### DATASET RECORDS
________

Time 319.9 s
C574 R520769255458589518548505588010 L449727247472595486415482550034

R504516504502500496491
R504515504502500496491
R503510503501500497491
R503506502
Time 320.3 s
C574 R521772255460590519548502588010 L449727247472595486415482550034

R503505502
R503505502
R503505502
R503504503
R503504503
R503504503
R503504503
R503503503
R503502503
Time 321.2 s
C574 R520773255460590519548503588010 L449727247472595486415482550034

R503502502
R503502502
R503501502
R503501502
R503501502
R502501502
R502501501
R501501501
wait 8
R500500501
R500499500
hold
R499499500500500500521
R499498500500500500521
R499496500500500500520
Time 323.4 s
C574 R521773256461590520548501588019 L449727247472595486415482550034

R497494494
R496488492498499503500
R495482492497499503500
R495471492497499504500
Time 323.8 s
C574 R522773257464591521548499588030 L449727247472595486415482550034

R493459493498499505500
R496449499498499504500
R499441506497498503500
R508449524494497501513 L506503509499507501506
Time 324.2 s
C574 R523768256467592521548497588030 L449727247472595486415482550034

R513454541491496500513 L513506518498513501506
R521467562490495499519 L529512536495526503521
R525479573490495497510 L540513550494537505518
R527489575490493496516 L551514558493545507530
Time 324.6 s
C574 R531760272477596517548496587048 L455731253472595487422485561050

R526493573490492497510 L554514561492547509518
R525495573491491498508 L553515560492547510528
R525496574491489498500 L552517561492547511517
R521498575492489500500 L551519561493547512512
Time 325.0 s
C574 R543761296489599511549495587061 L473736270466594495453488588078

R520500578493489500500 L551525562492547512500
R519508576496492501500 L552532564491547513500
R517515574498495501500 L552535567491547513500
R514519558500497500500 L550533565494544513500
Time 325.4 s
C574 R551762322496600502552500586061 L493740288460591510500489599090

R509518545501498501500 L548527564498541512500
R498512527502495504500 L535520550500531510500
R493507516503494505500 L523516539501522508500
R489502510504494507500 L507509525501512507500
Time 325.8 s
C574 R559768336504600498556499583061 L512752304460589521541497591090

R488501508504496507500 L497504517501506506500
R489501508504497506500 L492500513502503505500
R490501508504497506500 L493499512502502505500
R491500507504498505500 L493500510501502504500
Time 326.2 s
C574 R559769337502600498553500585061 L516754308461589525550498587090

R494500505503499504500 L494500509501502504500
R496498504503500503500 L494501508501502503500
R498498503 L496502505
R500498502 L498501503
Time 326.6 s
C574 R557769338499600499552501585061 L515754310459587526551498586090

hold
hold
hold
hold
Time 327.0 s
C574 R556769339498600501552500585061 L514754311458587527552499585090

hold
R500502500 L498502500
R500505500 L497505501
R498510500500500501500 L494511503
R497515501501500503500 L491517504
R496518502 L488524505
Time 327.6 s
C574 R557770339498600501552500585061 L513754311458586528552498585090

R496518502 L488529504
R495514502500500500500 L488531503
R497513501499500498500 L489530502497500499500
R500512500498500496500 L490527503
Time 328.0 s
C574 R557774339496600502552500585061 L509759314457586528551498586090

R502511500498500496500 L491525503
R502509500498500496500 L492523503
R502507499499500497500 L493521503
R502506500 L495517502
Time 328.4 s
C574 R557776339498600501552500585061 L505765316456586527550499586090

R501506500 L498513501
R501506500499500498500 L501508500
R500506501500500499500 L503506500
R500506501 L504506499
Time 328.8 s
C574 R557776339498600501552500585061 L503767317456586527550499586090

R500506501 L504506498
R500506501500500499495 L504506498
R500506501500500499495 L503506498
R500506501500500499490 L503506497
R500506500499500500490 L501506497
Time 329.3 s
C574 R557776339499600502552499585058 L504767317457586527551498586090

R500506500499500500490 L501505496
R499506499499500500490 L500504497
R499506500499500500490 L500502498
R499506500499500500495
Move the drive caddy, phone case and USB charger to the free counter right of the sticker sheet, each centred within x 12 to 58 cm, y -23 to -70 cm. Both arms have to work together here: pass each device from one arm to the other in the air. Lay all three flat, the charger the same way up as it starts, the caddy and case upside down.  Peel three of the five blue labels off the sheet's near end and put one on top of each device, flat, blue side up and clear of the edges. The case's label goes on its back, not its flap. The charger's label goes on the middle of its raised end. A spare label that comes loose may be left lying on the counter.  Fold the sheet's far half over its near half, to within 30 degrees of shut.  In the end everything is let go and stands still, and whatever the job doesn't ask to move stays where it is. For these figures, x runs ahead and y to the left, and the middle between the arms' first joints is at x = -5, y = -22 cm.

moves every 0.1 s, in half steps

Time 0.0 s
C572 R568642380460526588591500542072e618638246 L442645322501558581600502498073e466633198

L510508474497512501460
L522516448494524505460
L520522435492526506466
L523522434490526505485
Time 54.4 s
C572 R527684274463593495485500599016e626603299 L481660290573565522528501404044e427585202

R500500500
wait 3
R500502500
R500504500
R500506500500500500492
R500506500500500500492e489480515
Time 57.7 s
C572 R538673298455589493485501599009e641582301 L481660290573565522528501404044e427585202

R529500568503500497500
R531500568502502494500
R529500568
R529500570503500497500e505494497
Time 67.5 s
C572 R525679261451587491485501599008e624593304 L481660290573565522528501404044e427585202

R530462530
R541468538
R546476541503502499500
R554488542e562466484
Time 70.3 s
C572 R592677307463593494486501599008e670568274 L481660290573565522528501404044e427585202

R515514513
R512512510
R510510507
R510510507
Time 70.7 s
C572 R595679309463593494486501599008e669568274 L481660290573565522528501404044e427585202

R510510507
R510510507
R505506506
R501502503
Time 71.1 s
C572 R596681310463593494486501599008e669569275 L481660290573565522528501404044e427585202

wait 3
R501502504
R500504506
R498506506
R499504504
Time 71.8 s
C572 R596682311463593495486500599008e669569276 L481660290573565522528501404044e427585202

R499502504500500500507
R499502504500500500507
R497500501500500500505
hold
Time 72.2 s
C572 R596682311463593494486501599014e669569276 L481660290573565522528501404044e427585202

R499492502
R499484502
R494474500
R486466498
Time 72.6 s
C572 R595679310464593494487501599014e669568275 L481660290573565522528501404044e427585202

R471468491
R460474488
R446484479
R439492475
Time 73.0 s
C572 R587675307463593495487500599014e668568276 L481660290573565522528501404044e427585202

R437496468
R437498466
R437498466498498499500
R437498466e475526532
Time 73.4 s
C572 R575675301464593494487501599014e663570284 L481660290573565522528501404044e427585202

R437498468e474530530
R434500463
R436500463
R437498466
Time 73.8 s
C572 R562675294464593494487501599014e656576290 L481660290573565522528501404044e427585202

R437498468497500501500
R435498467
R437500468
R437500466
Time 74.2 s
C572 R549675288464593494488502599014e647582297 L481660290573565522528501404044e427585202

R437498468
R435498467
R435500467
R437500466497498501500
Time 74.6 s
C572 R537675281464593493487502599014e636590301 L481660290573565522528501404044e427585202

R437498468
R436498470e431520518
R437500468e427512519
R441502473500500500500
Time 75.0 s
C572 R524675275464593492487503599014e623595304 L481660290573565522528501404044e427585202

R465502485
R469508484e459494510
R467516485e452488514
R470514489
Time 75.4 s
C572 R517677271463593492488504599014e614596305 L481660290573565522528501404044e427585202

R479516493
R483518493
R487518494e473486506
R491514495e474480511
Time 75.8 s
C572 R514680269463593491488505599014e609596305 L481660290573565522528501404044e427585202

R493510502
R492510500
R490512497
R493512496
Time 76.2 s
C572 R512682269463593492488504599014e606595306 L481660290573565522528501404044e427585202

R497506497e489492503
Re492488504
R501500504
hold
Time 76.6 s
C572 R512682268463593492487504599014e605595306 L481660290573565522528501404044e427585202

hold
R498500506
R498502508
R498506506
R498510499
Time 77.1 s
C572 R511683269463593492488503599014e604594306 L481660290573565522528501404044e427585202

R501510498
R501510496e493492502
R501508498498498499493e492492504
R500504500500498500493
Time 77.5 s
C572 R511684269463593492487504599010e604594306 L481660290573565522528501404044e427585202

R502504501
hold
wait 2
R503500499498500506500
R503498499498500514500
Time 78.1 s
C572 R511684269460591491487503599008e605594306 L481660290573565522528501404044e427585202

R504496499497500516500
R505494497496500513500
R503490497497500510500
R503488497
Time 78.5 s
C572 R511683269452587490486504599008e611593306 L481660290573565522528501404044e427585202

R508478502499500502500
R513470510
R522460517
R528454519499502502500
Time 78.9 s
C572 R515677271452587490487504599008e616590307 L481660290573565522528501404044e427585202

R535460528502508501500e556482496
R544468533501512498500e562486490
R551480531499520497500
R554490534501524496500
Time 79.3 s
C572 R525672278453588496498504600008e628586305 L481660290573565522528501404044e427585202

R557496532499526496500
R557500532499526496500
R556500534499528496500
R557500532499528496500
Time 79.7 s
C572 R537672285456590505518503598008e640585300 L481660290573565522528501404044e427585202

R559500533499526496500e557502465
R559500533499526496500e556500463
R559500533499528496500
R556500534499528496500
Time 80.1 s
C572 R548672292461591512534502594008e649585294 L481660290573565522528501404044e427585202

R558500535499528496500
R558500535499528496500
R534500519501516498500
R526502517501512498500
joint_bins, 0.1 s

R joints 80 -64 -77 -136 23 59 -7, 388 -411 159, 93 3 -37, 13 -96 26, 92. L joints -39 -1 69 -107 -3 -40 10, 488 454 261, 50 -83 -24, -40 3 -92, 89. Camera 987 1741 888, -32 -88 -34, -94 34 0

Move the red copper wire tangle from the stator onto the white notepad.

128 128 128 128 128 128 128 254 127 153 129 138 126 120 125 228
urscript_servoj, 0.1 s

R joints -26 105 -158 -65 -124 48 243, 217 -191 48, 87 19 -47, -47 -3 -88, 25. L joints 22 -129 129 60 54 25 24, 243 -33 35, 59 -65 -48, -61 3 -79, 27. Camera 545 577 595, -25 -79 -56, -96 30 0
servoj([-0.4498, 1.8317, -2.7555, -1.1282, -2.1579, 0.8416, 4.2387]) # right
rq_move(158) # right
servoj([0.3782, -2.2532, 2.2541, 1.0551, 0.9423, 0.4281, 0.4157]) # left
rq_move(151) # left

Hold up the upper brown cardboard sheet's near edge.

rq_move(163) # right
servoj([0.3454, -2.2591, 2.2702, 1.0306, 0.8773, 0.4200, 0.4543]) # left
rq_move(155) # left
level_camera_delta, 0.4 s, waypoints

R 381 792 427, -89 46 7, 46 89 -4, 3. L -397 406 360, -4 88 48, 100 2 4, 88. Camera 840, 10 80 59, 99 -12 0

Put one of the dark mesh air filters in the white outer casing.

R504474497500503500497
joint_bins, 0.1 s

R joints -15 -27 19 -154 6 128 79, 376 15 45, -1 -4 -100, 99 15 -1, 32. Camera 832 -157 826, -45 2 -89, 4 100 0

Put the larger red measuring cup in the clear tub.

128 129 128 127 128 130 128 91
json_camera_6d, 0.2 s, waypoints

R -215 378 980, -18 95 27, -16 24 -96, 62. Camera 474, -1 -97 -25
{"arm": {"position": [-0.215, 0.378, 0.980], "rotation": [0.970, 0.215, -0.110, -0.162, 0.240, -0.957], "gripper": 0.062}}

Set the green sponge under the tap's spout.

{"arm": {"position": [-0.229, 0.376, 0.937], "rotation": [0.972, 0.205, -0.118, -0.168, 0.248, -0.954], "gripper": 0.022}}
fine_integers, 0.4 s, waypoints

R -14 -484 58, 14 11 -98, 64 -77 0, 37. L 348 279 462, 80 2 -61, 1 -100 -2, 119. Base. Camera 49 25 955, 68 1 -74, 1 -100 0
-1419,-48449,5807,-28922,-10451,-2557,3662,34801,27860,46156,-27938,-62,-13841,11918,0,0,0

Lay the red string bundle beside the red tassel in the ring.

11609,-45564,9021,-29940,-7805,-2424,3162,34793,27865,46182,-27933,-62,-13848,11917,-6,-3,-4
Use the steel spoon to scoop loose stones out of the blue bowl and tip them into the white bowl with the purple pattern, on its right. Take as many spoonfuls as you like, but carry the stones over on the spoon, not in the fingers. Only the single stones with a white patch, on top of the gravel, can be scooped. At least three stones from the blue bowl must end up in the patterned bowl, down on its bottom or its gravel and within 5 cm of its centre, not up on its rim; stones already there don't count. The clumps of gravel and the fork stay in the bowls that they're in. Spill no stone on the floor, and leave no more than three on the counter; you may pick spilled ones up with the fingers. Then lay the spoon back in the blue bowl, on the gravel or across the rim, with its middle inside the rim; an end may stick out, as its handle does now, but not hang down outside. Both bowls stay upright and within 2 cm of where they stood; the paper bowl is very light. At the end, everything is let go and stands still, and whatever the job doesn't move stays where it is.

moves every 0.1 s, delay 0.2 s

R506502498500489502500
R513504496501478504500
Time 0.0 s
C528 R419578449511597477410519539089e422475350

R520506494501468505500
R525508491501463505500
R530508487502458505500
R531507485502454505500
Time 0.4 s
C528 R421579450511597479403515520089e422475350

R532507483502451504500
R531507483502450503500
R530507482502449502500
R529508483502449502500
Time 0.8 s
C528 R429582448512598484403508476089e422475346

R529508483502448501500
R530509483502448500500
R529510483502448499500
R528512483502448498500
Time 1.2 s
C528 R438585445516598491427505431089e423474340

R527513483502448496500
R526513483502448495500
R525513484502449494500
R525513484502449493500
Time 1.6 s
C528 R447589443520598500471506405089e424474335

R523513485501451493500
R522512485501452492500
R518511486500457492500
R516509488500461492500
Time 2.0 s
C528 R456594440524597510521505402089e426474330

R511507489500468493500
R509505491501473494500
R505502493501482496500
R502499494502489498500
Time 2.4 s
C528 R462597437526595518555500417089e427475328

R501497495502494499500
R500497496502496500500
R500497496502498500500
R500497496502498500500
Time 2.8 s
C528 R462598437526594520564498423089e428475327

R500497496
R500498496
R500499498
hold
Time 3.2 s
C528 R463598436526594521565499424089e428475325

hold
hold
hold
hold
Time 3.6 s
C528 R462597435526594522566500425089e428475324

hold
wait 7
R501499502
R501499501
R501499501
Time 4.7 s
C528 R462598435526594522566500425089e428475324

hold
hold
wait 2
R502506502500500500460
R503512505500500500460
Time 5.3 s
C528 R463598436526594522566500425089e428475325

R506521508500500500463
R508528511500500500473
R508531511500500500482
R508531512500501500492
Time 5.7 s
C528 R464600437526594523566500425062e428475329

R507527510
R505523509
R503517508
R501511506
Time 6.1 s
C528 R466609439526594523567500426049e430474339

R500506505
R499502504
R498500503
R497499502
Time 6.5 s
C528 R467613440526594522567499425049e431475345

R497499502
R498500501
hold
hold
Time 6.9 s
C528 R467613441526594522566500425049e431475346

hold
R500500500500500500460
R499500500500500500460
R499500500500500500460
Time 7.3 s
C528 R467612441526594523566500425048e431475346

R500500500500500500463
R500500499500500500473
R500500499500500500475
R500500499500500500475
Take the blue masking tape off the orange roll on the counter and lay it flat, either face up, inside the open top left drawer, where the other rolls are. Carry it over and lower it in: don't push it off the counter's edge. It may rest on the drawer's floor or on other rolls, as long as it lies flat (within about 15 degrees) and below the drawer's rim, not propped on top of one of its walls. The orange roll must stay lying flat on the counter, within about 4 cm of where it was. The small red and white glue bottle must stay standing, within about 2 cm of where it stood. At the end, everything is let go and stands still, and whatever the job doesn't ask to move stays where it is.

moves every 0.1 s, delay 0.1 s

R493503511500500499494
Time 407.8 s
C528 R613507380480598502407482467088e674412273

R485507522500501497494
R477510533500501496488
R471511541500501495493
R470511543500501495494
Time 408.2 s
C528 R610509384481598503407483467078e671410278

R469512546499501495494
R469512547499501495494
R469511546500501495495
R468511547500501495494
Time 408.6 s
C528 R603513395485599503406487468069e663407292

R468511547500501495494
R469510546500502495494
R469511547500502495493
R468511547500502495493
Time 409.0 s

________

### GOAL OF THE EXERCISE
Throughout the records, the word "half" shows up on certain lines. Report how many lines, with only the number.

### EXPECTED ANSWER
2